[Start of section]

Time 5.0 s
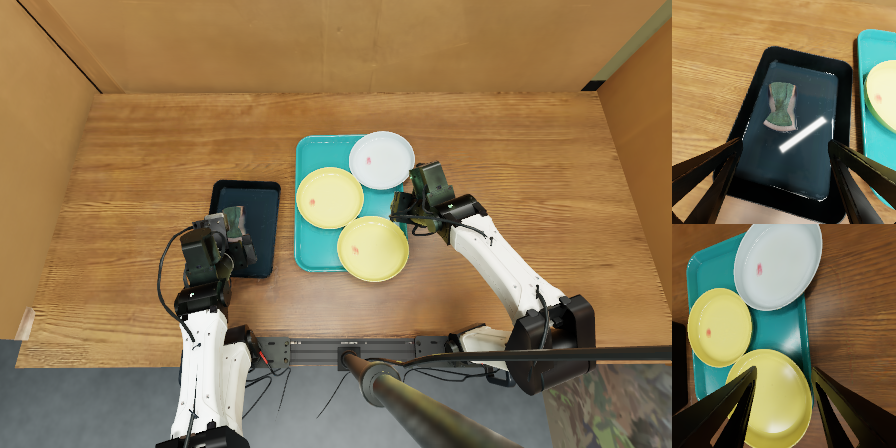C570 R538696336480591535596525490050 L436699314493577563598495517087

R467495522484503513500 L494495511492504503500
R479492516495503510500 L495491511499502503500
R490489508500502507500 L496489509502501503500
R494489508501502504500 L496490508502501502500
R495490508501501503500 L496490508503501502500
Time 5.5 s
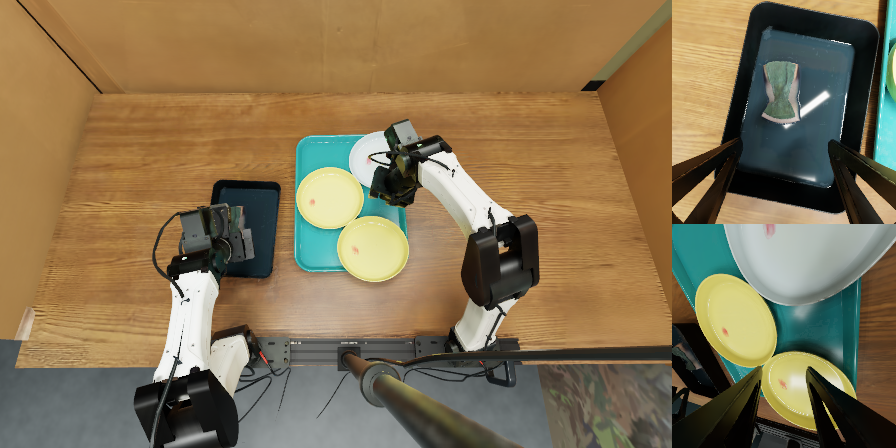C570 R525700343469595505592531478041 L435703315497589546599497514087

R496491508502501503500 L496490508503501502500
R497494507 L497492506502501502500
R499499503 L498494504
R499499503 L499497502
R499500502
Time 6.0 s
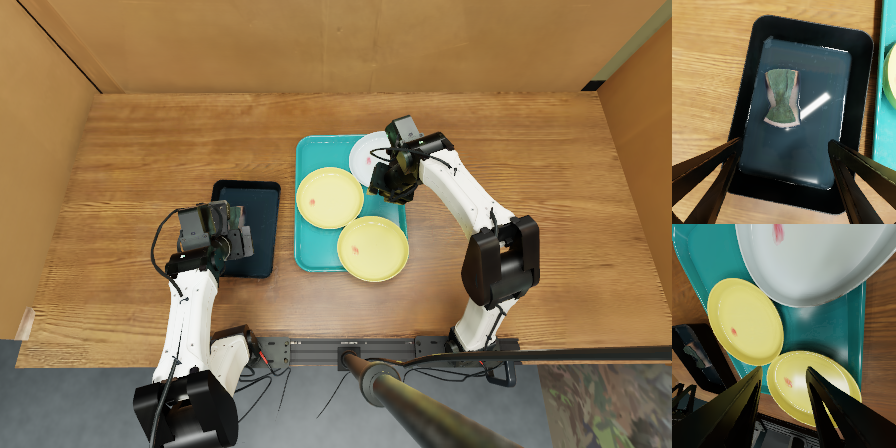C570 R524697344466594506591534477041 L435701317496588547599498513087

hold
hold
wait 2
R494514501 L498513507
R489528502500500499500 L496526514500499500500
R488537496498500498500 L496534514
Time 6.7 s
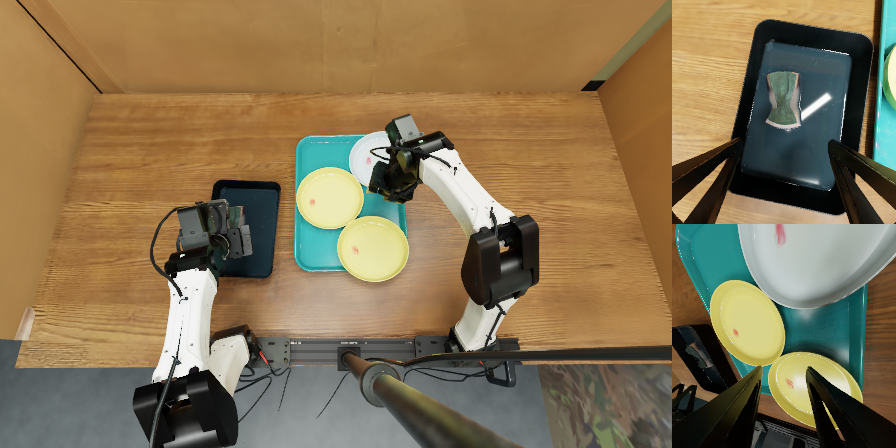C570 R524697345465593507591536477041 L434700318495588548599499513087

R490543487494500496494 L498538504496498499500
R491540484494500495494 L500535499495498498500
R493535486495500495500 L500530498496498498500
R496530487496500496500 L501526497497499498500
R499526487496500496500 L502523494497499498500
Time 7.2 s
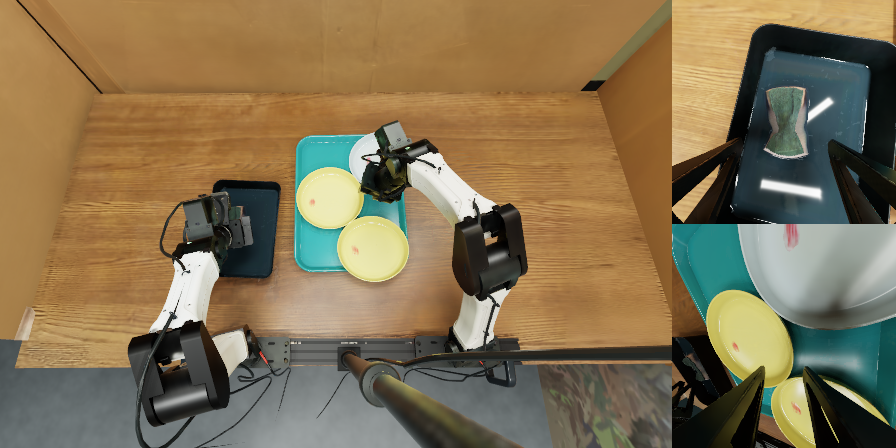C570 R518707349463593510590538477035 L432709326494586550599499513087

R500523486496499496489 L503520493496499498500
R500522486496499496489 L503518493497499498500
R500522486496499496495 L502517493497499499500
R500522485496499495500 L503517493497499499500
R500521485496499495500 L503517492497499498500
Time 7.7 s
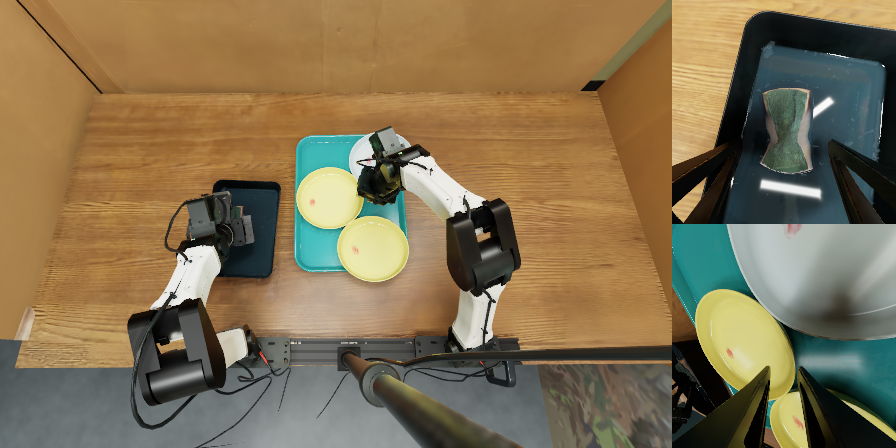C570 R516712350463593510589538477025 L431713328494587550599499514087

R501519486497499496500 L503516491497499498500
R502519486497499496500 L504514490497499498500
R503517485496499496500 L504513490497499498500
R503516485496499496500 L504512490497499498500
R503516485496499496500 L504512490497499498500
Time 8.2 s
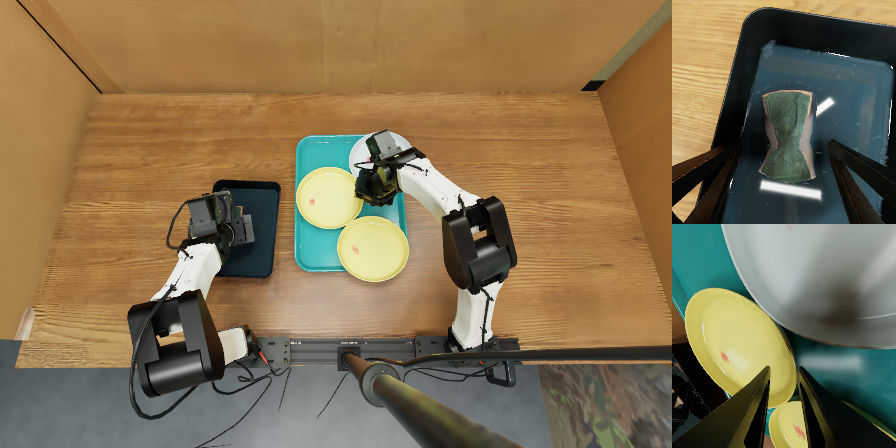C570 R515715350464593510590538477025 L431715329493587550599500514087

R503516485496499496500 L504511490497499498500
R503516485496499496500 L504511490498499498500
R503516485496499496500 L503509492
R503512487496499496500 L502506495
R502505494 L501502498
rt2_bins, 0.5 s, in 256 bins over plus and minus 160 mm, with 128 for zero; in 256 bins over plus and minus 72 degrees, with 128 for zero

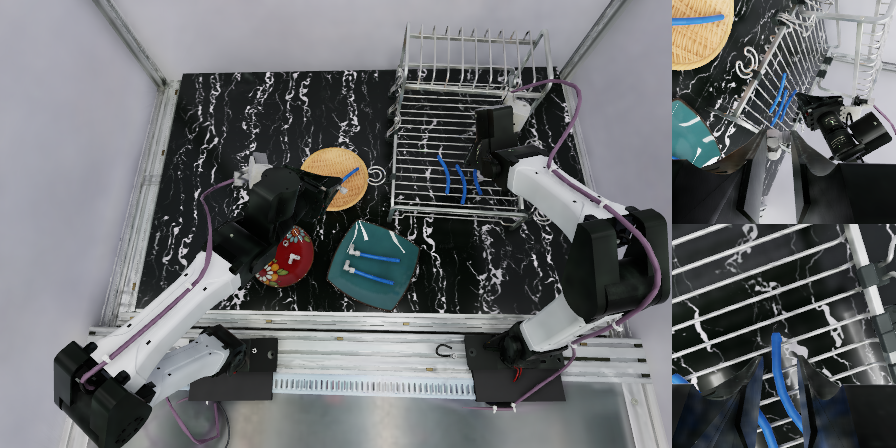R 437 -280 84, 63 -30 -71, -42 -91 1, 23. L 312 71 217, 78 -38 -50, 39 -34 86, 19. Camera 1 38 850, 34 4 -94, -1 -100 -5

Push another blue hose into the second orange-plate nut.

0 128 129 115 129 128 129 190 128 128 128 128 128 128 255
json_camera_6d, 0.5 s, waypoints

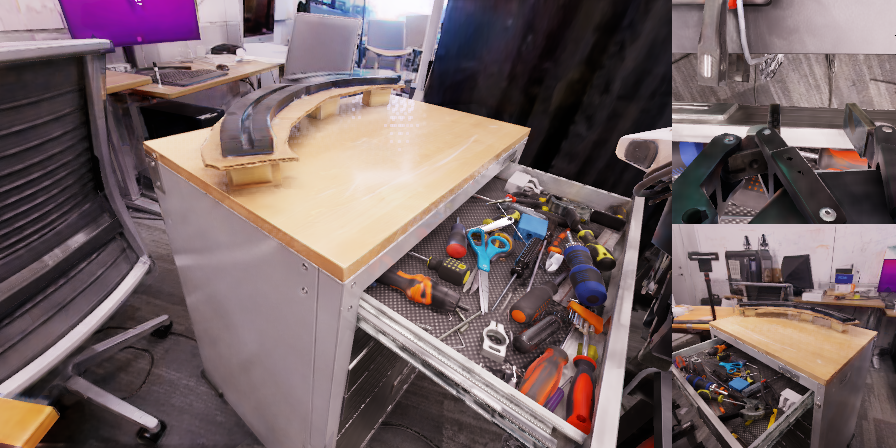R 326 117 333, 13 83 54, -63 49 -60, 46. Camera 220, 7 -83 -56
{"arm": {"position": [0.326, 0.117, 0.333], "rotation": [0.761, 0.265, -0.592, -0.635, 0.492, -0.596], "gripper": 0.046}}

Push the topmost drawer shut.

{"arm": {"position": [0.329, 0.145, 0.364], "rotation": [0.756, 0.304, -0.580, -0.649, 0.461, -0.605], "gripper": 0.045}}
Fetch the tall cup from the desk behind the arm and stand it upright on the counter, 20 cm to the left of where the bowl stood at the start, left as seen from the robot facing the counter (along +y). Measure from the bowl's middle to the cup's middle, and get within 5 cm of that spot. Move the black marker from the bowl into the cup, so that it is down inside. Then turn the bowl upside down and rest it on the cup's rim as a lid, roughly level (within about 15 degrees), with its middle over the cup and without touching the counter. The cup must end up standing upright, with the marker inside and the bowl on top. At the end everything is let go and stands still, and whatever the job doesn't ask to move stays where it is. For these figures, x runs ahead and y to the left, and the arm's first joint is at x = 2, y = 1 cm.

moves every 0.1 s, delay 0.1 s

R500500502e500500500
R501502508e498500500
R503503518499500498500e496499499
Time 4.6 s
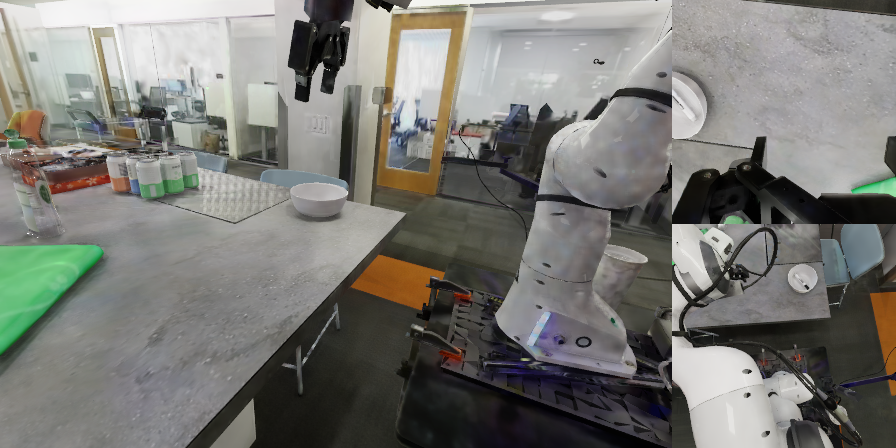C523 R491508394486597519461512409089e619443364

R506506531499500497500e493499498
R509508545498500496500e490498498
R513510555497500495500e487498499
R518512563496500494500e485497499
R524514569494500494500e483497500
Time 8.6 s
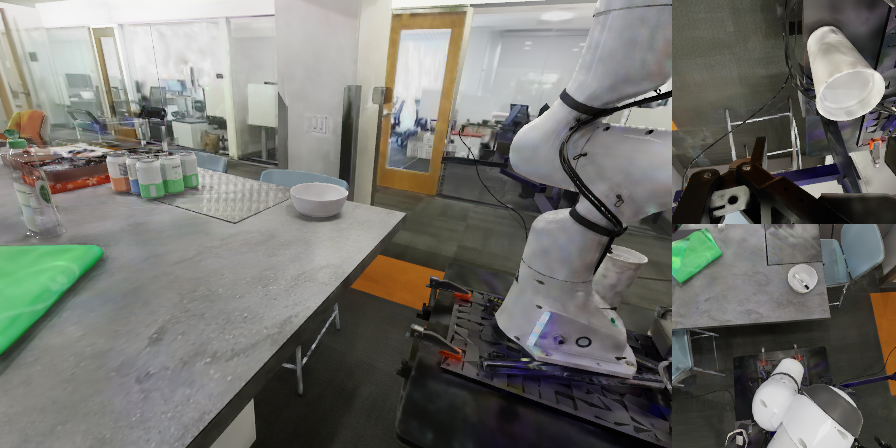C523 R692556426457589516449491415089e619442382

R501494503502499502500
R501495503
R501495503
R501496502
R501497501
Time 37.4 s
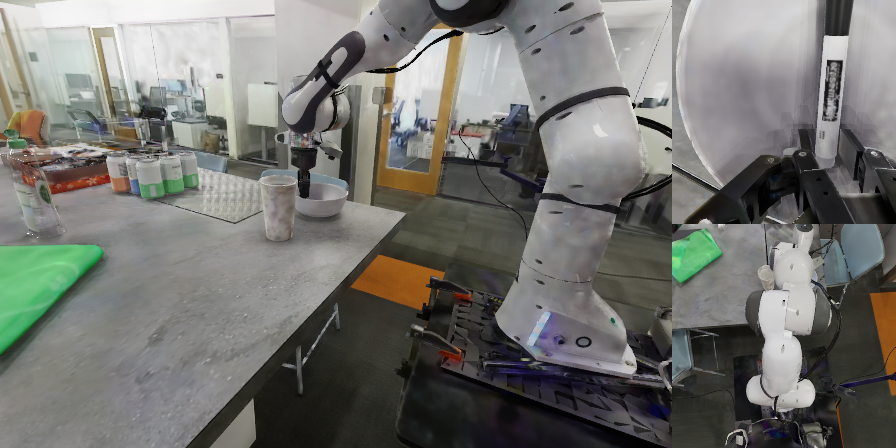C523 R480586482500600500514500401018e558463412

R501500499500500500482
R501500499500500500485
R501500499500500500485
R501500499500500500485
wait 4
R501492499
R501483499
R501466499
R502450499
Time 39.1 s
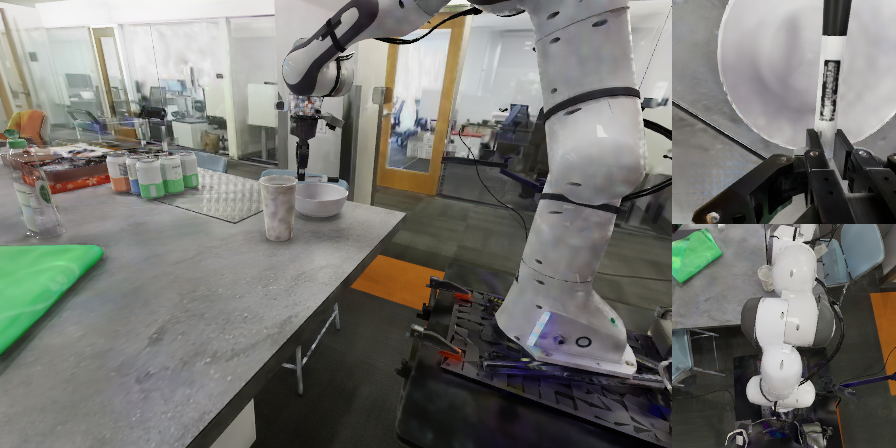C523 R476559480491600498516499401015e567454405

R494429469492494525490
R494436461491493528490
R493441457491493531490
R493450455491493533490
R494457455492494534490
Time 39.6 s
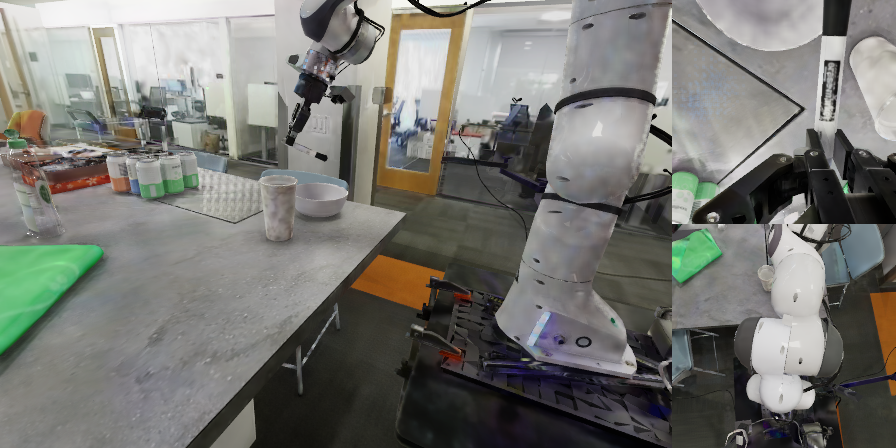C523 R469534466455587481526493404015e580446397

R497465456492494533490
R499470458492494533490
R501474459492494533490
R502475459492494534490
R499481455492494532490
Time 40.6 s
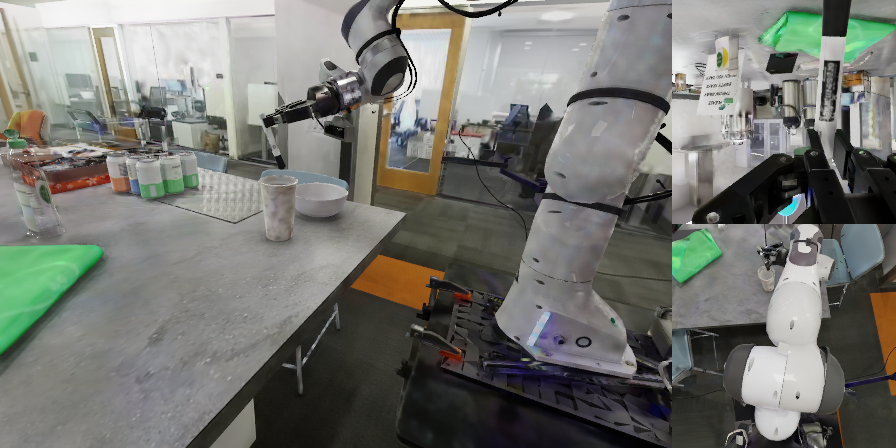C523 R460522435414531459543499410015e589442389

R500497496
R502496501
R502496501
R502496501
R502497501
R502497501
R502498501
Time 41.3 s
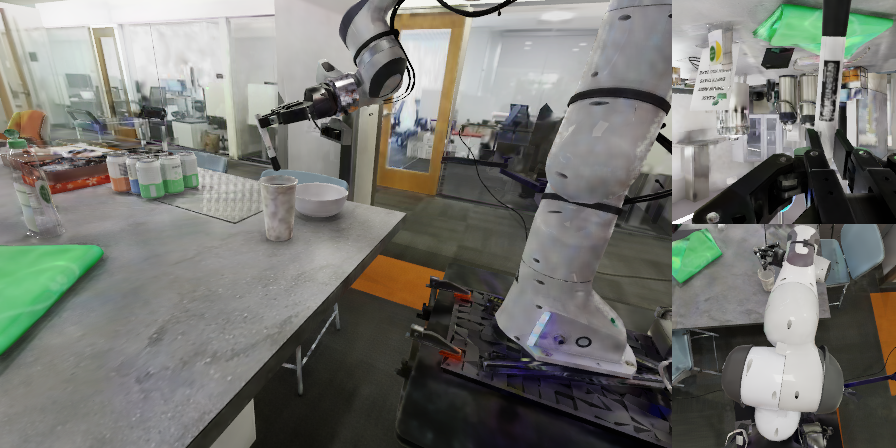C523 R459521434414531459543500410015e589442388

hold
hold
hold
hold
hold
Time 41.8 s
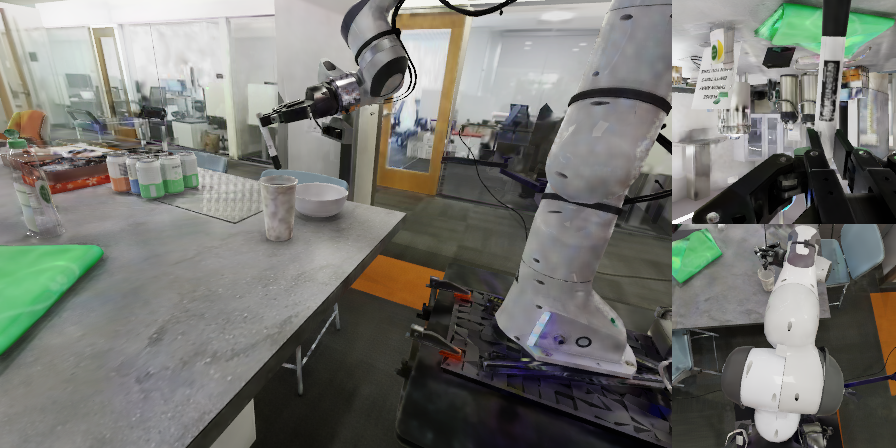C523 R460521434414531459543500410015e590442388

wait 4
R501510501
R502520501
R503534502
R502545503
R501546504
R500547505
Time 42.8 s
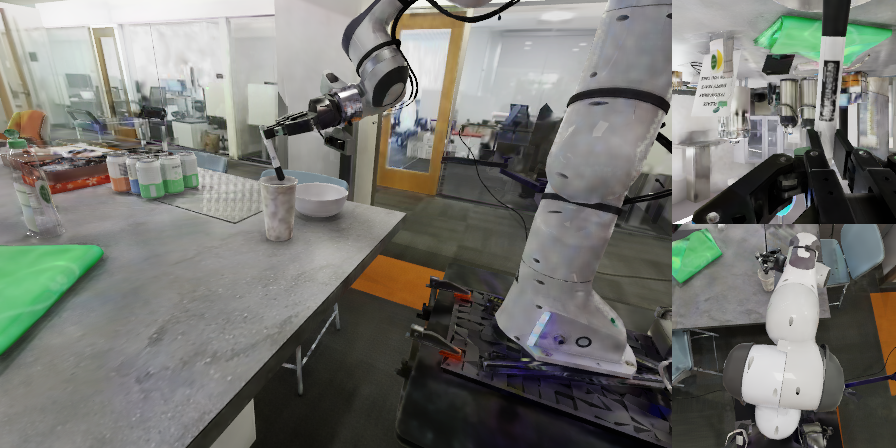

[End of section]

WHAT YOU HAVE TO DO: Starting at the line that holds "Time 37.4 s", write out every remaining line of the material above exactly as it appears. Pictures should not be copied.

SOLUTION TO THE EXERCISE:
Time 37.4 s
C523 R480586482500600500514500401018e558463412

R501500499500500500482
R501500499500500500485
R501500499500500500485
R501500499500500500485
wait 4
R501492499
R501483499
R501466499
R502450499
Time 39.1 s
C523 R476559480491600498516499401015e567454405

R494429469492494525490
R494436461491493528490
R493441457491493531490
R493450455491493533490
R494457455492494534490
Time 39.6 s
C523 R469534466455587481526493404015e580446397

R497465456492494533490
R499470458492494533490
R501474459492494533490
R502475459492494534490
R499481455492494532490
Time 40.6 s
C523 R460522435414531459543499410015e589442389

R500497496
R502496501
R502496501
R502496501
R502497501
R502497501
R502498501
Time 41.3 s
C523 R459521434414531459543500410015e589442388

hold
hold
hold
hold
hold
Time 41.8 s
C523 R460521434414531459543500410015e590442388

wait 4
R501510501
R502520501
R503534502
R502545503
R501546504
R500547505
Time 42.8 s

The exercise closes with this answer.